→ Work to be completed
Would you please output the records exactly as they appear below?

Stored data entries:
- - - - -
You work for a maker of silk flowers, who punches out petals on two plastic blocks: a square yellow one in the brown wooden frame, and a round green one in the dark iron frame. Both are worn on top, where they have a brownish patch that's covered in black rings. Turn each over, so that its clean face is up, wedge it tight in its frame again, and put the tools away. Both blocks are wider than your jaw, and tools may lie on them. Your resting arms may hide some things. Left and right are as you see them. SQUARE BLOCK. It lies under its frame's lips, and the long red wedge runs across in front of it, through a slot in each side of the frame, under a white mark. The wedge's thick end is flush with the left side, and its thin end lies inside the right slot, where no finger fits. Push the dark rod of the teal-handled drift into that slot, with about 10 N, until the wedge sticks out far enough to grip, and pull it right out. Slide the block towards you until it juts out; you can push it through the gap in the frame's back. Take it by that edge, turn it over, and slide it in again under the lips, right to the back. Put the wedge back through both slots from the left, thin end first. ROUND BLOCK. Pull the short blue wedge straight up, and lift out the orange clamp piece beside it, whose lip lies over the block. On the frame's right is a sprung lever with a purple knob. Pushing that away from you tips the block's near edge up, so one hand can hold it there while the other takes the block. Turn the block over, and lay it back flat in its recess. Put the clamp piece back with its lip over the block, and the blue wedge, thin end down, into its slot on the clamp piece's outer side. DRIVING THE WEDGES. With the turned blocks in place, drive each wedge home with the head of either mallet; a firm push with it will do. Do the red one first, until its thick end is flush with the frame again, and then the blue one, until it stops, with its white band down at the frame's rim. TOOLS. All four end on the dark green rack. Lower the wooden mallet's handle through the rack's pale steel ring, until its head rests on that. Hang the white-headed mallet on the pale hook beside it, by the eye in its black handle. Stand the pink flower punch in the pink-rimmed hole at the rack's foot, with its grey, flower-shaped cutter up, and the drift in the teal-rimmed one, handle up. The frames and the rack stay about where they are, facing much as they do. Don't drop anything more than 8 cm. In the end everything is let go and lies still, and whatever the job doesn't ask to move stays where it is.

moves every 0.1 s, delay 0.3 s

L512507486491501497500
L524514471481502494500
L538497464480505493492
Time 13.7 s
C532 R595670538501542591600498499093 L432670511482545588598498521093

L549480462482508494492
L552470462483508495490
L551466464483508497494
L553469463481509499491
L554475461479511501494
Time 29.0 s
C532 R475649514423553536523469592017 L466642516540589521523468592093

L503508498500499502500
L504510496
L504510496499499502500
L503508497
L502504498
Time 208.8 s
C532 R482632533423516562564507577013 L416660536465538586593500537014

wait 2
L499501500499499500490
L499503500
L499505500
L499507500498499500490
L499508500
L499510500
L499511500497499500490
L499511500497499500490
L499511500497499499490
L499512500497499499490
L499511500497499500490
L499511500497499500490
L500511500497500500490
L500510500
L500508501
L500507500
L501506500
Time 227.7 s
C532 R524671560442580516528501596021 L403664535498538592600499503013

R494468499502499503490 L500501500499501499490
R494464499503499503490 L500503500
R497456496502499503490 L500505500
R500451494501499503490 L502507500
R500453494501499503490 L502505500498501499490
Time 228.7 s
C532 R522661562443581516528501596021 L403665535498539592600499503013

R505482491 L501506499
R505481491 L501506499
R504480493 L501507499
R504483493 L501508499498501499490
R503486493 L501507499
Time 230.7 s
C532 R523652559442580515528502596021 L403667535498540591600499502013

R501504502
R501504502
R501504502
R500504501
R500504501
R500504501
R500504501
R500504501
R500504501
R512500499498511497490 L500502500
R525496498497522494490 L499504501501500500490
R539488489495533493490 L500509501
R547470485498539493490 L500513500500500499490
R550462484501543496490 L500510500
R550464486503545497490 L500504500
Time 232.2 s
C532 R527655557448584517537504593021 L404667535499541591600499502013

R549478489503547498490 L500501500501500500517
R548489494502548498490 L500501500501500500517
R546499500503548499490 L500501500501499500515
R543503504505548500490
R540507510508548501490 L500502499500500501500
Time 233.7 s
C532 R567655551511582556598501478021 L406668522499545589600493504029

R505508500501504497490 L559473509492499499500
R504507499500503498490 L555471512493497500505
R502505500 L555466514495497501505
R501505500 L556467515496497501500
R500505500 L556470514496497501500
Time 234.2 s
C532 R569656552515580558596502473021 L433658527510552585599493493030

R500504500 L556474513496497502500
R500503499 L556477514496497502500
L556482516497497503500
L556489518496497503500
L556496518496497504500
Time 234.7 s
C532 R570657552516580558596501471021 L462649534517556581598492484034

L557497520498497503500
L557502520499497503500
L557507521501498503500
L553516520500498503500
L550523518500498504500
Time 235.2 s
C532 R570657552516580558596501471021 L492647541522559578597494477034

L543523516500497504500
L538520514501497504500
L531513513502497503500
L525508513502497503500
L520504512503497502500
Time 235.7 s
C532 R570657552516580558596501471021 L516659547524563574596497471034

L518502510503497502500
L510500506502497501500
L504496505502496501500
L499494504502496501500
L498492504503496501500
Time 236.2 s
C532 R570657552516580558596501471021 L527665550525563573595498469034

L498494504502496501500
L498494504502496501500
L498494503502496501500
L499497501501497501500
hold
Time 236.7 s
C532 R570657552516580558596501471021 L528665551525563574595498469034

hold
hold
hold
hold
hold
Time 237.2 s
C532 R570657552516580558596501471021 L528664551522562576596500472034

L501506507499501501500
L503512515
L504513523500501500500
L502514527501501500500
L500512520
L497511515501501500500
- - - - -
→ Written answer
You work for a maker of silk flowers, who punches out petals on two plastic blocks: a square yellow one in the brown wooden frame, and a round green one in the dark iron frame. Both are worn on top, where they have a brownish patch that's covered in black rings. Turn each over, so that its clean face is up, wedge it tight in its frame again, and put the tools away. Both blocks are wider than your jaw, and tools may lie on them. Your resting arms may hide some things. Left and right are as you see them. SQUARE BLOCK. It lies under its frame's lips, and the long red wedge runs across in front of it, through a slot in each side of the frame, under a white mark. The wedge's thick end is flush with the left side, and its thin end lies inside the right slot, where no finger fits. Push the dark rod of the teal-handled drift into that slot, with about 10 N, until the wedge sticks out far enough to grip, and pull it right out. Slide the block towards you until it juts out; you can push it through the gap in the frame's back. Take it by that edge, turn it over, and slide it in again under the lips, right to the back. Put the wedge back through both slots from the left, thin end first. ROUND BLOCK. Pull the short blue wedge straight up, and lift out the orange clamp piece beside it, whose lip lies over the block. On the frame's right is a sprung lever with a purple knob. Pushing that away from you tips the block's near edge up, so one hand can hold it there while the other takes the block. Turn the block over, and lay it back flat in its recess. Put the clamp piece back with its lip over the block, and the blue wedge, thin end down, into its slot on the clamp piece's outer side. DRIVING THE WEDGES. With the turned blocks in place, drive each wedge home with the head of either mallet; a firm push with it will do. Do the red one first, until its thick end is flush with the frame again, and then the blue one, until it stops, with its white band down at the frame's rim. TOOLS. All four end on the dark green rack. Lower the wooden mallet's handle through the rack's pale steel ring, until its head rests on that. Hang the white-headed mallet on the pale hook beside it, by the eye in its black handle. Stand the pink flower punch in the pink-rimmed hole at the rack's foot, with its grey, flower-shaped cutter up, and the drift in the teal-rimmed one, handle up. The frames and the rack stay about where they are, facing much as they do. Don't drop anything more than 8 cm. In the end everything is let go and lies still, and whatever the job doesn't ask to move stays where it is.

moves every 0.1 s, delay 0.3 s

L512507486491501497500
L524514471481502494500
L538497464480505493492
Time 13.7 s
C532 R595670538501542591600498499093 L432670511482545588598498521093

L549480462482508494492
L552470462483508495490
L551466464483508497494
L553469463481509499491
L554475461479511501494
Time 29.0 s
C532 R475649514423553536523469592017 L466642516540589521523468592093

L503508498500499502500
L504510496
L504510496499499502500
L503508497
L502504498
Time 208.8 s
C532 R482632533423516562564507577013 L416660536465538586593500537014

wait 2
L499501500499499500490
L499503500
L499505500
L499507500498499500490
L499508500
L499510500
L499511500497499500490
L499511500497499500490
L499511500497499499490
L499512500497499499490
L499511500497499500490
L499511500497499500490
L500511500497500500490
L500510500
L500508501
L500507500
L501506500
Time 227.7 s
C532 R524671560442580516528501596021 L403664535498538592600499503013

R494468499502499503490 L500501500499501499490
R494464499503499503490 L500503500
R497456496502499503490 L500505500
R500451494501499503490 L502507500
R500453494501499503490 L502505500498501499490
Time 228.7 s
C532 R522661562443581516528501596021 L403665535498539592600499503013

R505482491 L501506499
R505481491 L501506499
R504480493 L501507499
R504483493 L501508499498501499490
R503486493 L501507499
Time 230.7 s
C532 R523652559442580515528502596021 L403667535498540591600499502013

R501504502
R501504502
R501504502
R500504501
R500504501
R500504501
R500504501
R500504501
R500504501
R512500499498511497490 L500502500
R525496498497522494490 L499504501501500500490
R539488489495533493490 L500509501
R547470485498539493490 L500513500500500499490
R550462484501543496490 L500510500
R550464486503545497490 L500504500
Time 232.2 s
C532 R527655557448584517537504593021 L404667535499541591600499502013

R549478489503547498490 L500501500501500500517
R548489494502548498490 L500501500501500500517
R546499500503548499490 L500501500501499500515
R543503504505548500490
R540507510508548501490 L500502499500500501500
Time 233.7 s
C532 R567655551511582556598501478021 L406668522499545589600493504029

R505508500501504497490 L559473509492499499500
R504507499500503498490 L555471512493497500505
R502505500 L555466514495497501505
R501505500 L556467515496497501500
R500505500 L556470514496497501500
Time 234.2 s
C532 R569656552515580558596502473021 L433658527510552585599493493030

R500504500 L556474513496497502500
R500503499 L556477514496497502500
L556482516497497503500
L556489518496497503500
L556496518496497504500
Time 234.7 s
C532 R570657552516580558596501471021 L462649534517556581598492484034

L557497520498497503500
L557502520499497503500
L557507521501498503500
L553516520500498503500
L550523518500498504500
Time 235.2 s
C532 R570657552516580558596501471021 L492647541522559578597494477034

L543523516500497504500
L538520514501497504500
L531513513502497503500
L525508513502497503500
L520504512503497502500
Time 235.7 s
C532 R570657552516580558596501471021 L516659547524563574596497471034

L518502510503497502500
L510500506502497501500
L504496505502496501500
L499494504502496501500
L498492504503496501500
Time 236.2 s
C532 R570657552516580558596501471021 L527665550525563573595498469034

L498494504502496501500
L498494504502496501500
L498494503502496501500
L499497501501497501500
hold
Time 236.7 s
C532 R570657552516580558596501471021 L528665551525563574595498469034

hold
hold
hold
hold
hold
Time 237.2 s
C532 R570657552516580558596501471021 L528664551522562576596500472034

L501506507499501501500
L503512515
L504513523500501500500
L502514527501501500500
L500512520
L497511515501501500500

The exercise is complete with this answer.